Władze Australii chcą uśpić gołębia wyścigowego, który przebył kilkanaście tysięcy kilometrów przez Pacyfik ze Stanów Zjednoczonych do Melbourne. Ptak został uznany za zagrożenie dla krajowej kwarantanny i bezpieczeństwa zdrowotnego. "Jedynym możliwym rozwiązaniem jest jego humanitarne stracenie" – przekazał w oświadczeniu australijski Departament Rolnictwa, Wody i Środowiska
Gołąb zaginął podczas ptasiego wyścigu zorganizowanego w stanie Oregon pod koniec października. Blisko dwa miesiące później odnalazł się w stolicy Australii, oddalonej o 13 tysięcy kilometrów od zachodniego wybrzeża Stanów Zjednoczonych. Nie wiadomo, jak zdołał pokonać tak ogromny dystans. Według BBC prawdopodobnie część drogi przebył "na gapę" na pokładzie statku towarowego.
"Był wychudzony i słaby"
Mieszkaniec Melbourne Kevin Celli-Bird powiedział agencji Associated Press, że znalazł ptaka w swoim ogrodzie drugiego dnia świąt. - Był wychudzony, rozkruszyłem więc ciastko i zostawiłem dla niego – wspomina. - Następnego dnia zjawił się z powrotem przy naszej fontannie, więc wyszedłem na zewnątrz, aby mu się przyjrzeć. Był dość słaby i nie wydawał się tak bardzo mnie obawiać. Zobaczyłem, że ma niebieską opaskę na nodze, co oczywiście oznaczało, że należy do kogoś, więc udało mi się go złapać – dodał.

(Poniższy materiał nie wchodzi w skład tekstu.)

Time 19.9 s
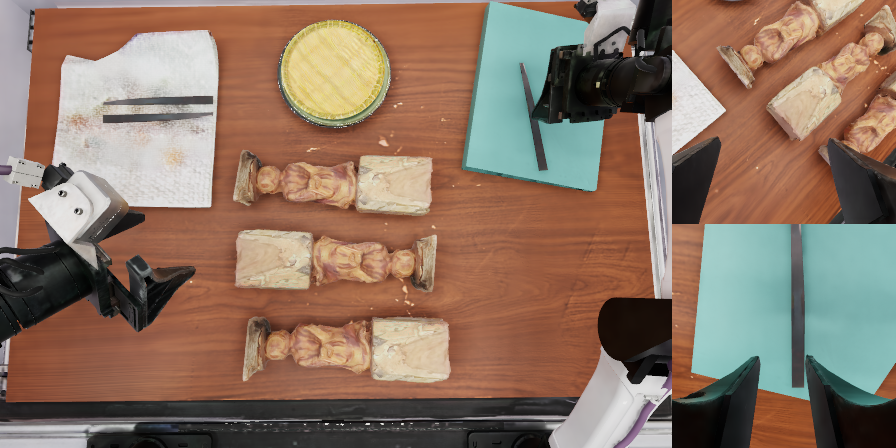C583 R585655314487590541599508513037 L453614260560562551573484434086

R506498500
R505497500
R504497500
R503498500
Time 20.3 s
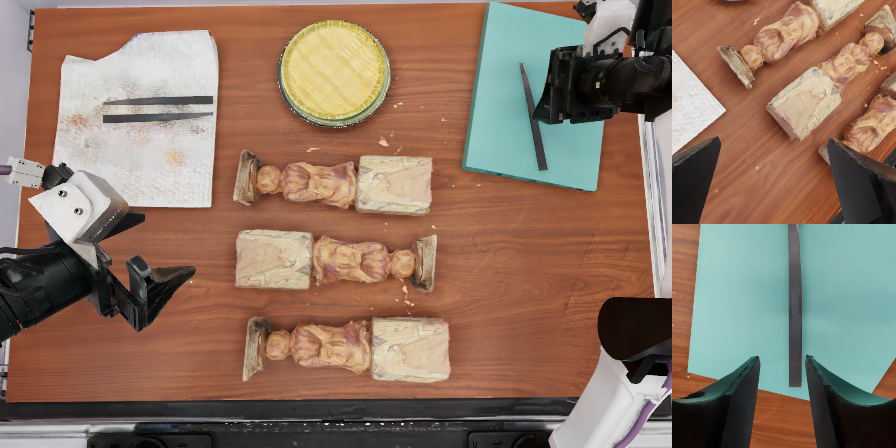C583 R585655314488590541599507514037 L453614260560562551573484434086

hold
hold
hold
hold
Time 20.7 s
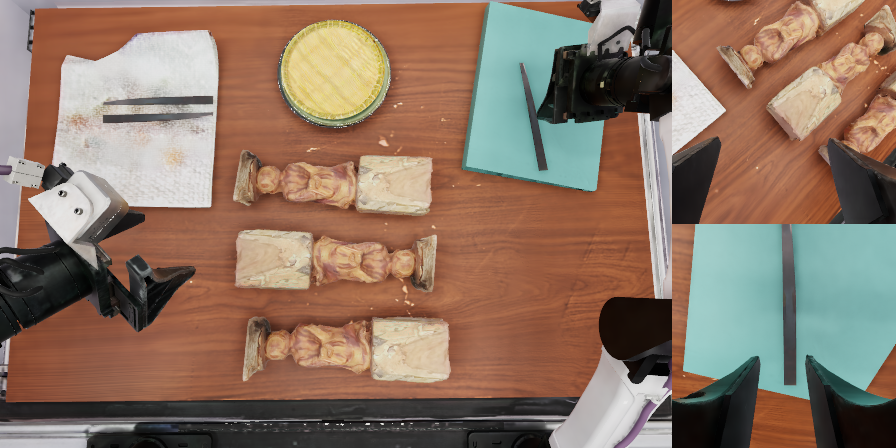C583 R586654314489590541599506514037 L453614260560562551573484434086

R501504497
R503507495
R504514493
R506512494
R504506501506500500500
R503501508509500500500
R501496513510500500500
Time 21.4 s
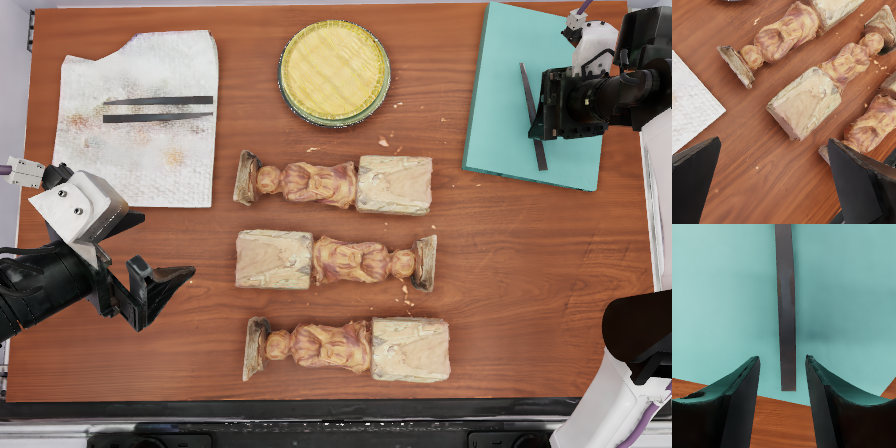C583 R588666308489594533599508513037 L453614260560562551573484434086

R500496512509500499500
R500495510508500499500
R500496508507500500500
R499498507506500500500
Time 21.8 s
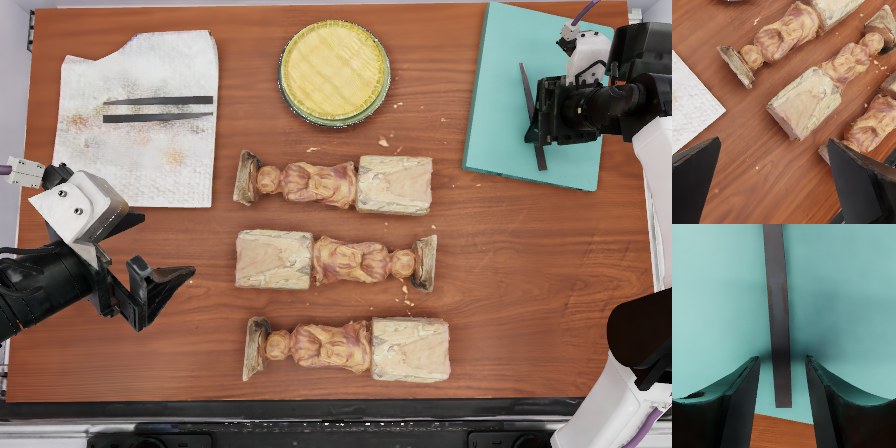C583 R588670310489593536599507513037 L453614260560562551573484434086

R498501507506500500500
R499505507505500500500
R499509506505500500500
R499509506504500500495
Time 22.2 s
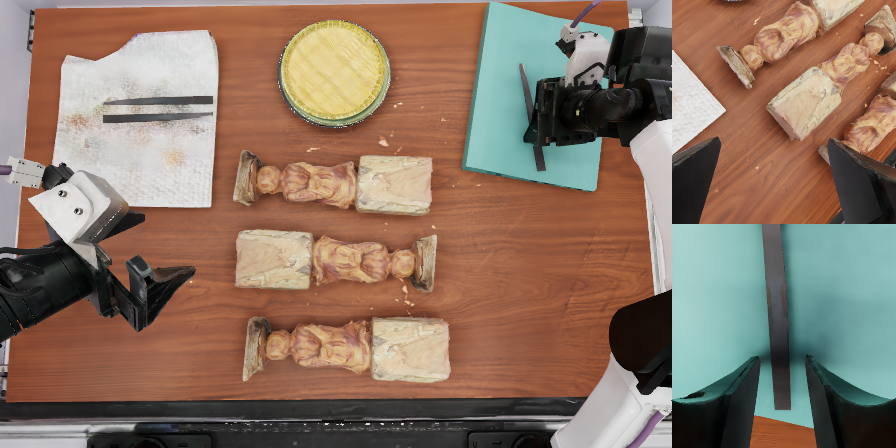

W wyniku internetowego śledztwa mężczyźnie udało się ustalić, że ptak jest zarejestrowany w Alabamie, a ostatni raz widziany był na wyścigu w Oregonie. Australijczyk nazwał gołębia Joe, na cześć amerykańskiego prezydenta elekta Joe Bidena. Jak twierdzi, próbował skontaktować się z właścicielem ptaka, ale do tej pory bezskutecznie. Mężczyzna twierdzi, że nie udało mu się na stałe złapać ptaka, który pozwala zbliżyć się do siebie jedynie na pół metra. Nadal jednak pojawia się w jego ogrodzie.
Informacja o dzielnym gołębiu, który przebył Pacyfik, trafiła na czołówki australijskich mediów. Wtedy do Celli-Birda odezwali się zaniepokojeni urzędnicy.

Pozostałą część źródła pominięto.